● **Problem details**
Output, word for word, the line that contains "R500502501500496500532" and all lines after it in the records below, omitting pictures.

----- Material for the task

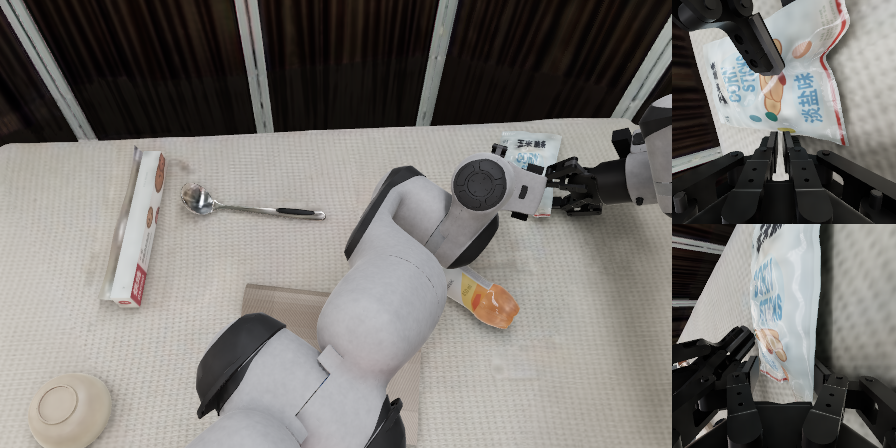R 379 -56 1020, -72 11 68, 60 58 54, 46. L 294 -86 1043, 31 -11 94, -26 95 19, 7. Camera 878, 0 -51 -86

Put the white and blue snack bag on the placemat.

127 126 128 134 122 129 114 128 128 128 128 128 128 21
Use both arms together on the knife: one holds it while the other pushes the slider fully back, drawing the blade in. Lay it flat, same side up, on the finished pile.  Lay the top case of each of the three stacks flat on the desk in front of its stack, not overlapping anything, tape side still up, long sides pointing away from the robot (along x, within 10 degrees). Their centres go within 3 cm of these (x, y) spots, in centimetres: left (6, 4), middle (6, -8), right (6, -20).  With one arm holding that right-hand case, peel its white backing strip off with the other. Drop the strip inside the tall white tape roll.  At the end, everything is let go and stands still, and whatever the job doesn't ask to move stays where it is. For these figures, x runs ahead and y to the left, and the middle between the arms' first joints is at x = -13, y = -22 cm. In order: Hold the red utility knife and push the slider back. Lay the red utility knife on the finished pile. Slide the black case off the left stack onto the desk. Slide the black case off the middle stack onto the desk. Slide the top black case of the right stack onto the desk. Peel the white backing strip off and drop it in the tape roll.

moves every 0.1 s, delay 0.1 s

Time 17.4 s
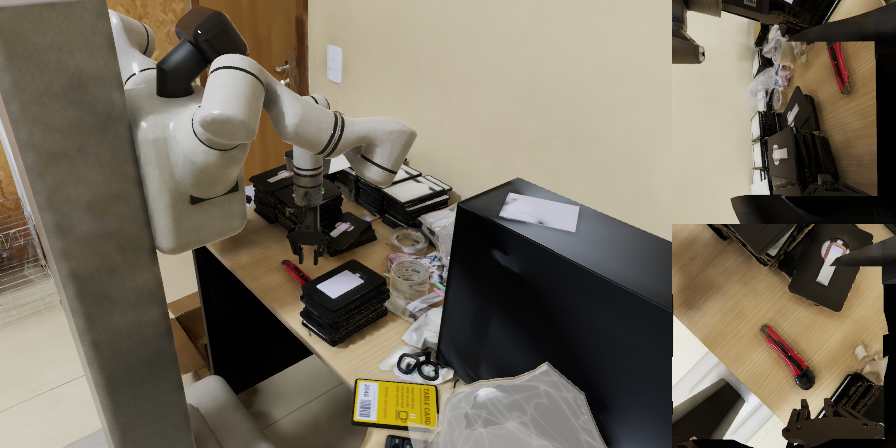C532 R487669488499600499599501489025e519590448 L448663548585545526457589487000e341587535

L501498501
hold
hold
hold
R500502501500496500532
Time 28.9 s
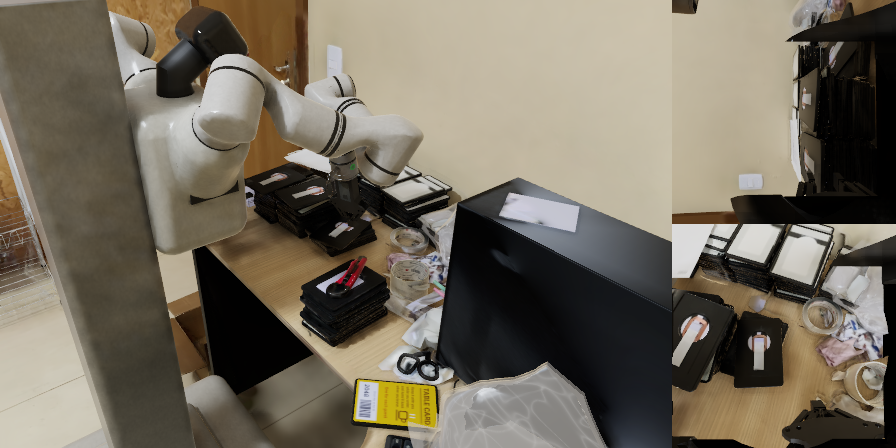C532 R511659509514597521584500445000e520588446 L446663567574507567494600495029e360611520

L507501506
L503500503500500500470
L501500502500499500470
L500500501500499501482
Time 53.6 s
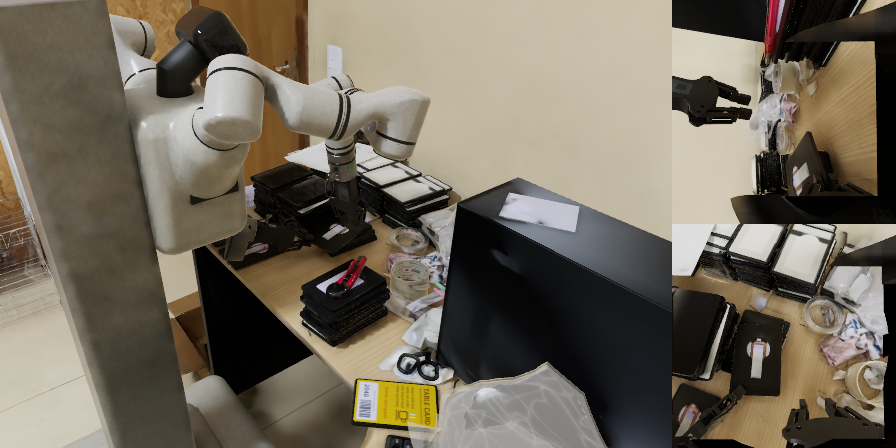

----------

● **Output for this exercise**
R500502501500496500532
Time 28.9 s
C532 R511659509514597521584500445000e520588446 L446663567574507567494600495029e360611520

L507501506
L503500503500500500470
L501500502500499500470
L500500501500499501482
Time 53.6 s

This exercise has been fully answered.